THE JOURNAL OF EDUCATION, COMMUNITY, AND VALUES
by Jeffrey Barlow <barlowj@pacificu.edu>
Douglas, John, and Stephen Singular. Anyone You Want Me to Be. A True Story of Sex and Death on the Internet. Scribner, 2003.
The subtitle "A True Story of Sex and Death on the Internet" made this work irresistible for us at the Berglund Center for Internet Studies. Since the beginnings of the Internet, media and consequently, public, reactions to it have moved between outright fear (Pornography! Virtual Sex! Addiction!) and reckless optimism (Huge profits! Virtual Democracy!). Now Douglas and Singular have added Virtual Serial Killers to the list of our fears.

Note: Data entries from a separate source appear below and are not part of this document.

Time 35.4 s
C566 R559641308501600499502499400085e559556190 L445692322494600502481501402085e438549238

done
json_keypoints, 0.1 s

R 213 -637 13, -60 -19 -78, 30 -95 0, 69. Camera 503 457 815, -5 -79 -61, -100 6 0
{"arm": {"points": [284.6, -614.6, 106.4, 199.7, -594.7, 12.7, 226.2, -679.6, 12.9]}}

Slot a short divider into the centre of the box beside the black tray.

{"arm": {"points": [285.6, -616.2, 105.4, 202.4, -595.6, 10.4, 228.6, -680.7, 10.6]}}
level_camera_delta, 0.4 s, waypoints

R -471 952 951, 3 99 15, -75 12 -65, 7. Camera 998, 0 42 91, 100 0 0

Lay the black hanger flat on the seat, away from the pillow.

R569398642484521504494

The killer in question is John Robinson, who began as a small time con man and thief, but took up a career of multiple murder. The victims were women, killed by and large for very small material gains. Also in the mix of motives, however, was a sex-charged life in the demimonde of sadomasochism and bondage.

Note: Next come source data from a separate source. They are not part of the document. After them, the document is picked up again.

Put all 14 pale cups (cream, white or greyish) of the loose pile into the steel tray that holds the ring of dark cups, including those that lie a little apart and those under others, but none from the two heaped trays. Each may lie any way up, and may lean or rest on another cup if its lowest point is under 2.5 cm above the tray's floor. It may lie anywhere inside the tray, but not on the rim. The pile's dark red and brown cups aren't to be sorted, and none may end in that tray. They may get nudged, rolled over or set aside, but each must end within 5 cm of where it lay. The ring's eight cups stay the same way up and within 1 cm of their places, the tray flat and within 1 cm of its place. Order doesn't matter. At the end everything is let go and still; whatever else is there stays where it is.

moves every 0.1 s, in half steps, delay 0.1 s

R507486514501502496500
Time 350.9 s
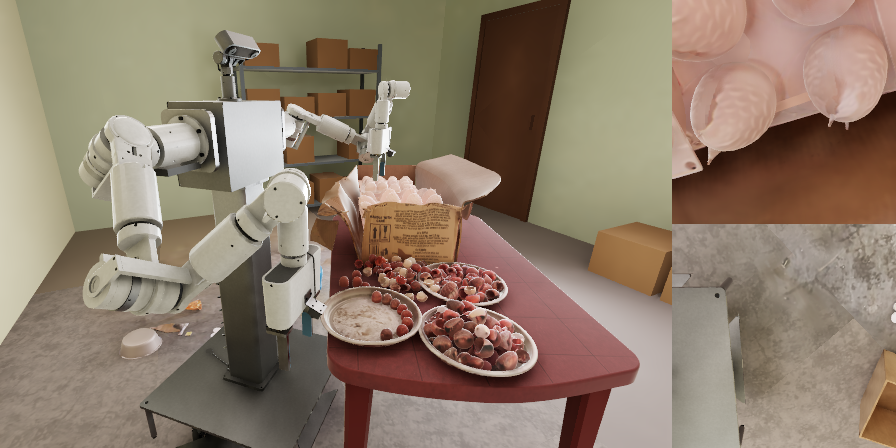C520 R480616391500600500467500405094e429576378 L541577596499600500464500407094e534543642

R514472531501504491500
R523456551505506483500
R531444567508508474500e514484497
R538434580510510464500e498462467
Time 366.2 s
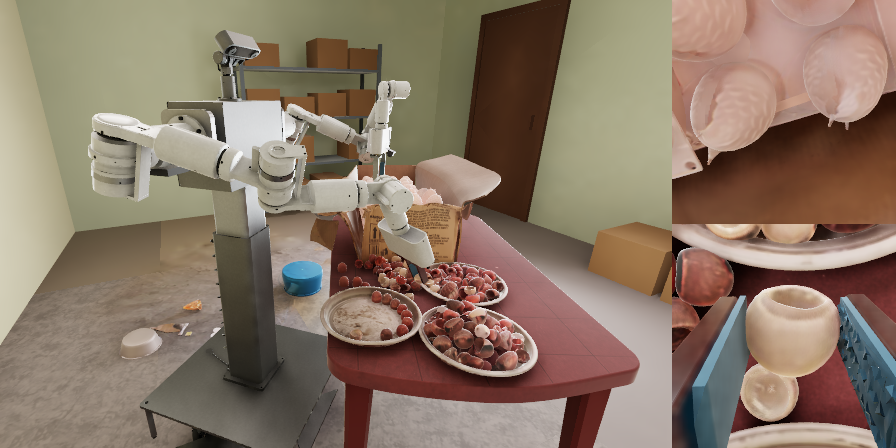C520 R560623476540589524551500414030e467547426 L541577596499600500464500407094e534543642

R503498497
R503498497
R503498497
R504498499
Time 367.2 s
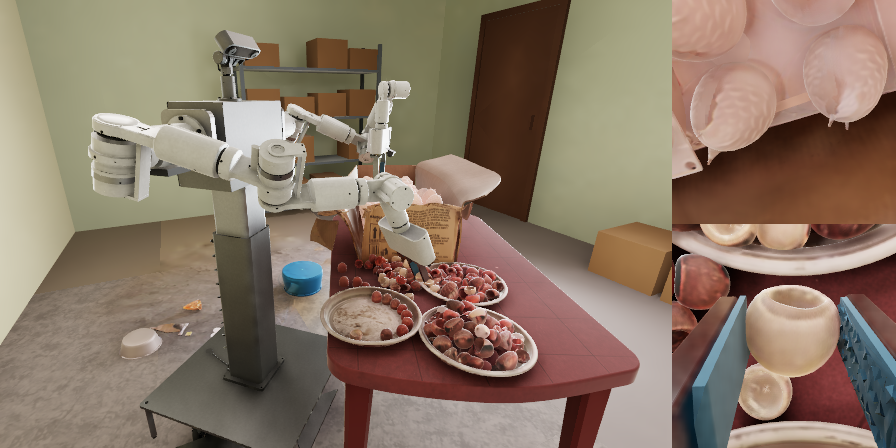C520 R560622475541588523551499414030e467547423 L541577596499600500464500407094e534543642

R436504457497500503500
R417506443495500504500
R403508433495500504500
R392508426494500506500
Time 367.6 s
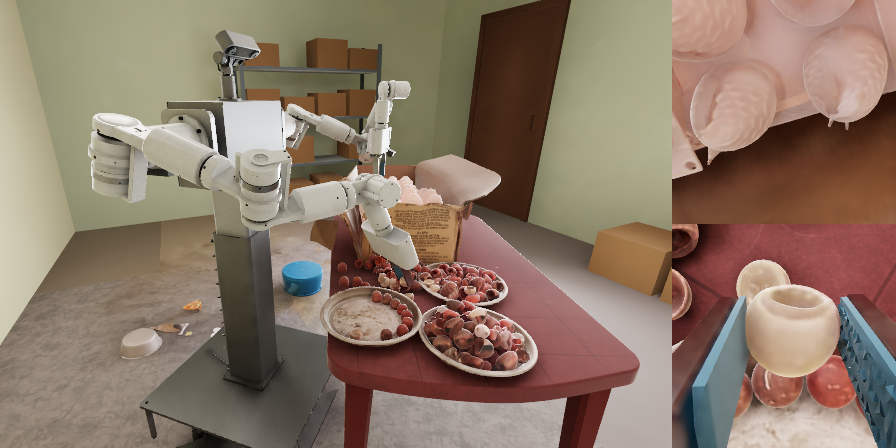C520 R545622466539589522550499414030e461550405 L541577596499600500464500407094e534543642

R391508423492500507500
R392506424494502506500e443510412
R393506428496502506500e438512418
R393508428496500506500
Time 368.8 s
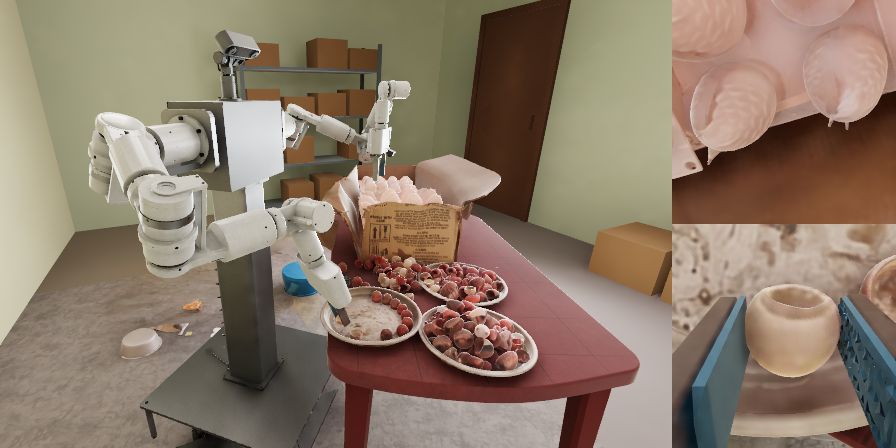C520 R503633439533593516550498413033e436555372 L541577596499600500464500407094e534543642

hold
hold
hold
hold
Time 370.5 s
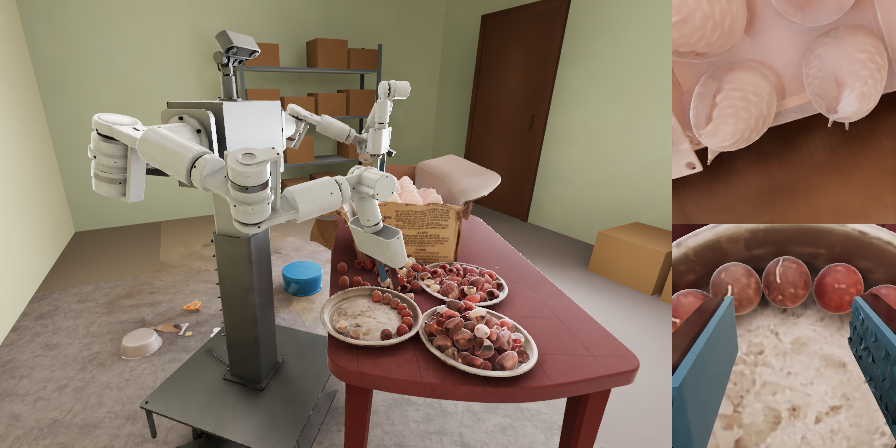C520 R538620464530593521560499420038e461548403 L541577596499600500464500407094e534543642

The transition in Robinson's life of crime was, according to the authors, enabled by computers and the Internet. As they state:
It was as if the technology itself had set loose something in the human mind or the unconscious, so that the old rules and forms of self-expression and self-control no longer applied. Here you could be whatever you or someone else wanted you to be. Here was a realm where you could finally let go. The technology seemed to encourage people to spell out---and sometimes to act on---their less civilized impulses. (87)
Mr. Robinson's criminal career is (or was---he was inevitably captured and executed) relatively uninteresting, sordid and nasty. The more interesting question is the one the authors insert at intervals to keep the reader feeling that they are chronicling something of significance that is happening in our culture with Mr. Robinson's crimes. The book is clearly being sold on the premise that that something is the impact of the Internet on crime. Furthermore it is true that Robinson's life changed once he learned to use computers while in prison, and that he met some victims via the Internet.
On balance, however, it is difficult to feel that the Internet was a major factor in his killing spree. He had used other means of contacting victims earlier and continued to rely upon the mails more than upon electronic communications for his alibis in accounting for the absence of his victims from their daily lives.
Somebody like Sherry Turkle[1], with her close analyses of the human personality in electronic environments, might have made something more interesting from the murderously sad life of John Robinson. There may be a useful and highly interesting book there someplace, but I don't think that Anyone You Want Me to Be is that book. The authors know a great deal about crime, but too little about the Internet.
Jeffrey Barlow
Editor, Interface.
[1] Turkle, Sherry. The Second Self, Simon & Schuster, 1984; Life on the Screen. Simon & Schuster, 1995.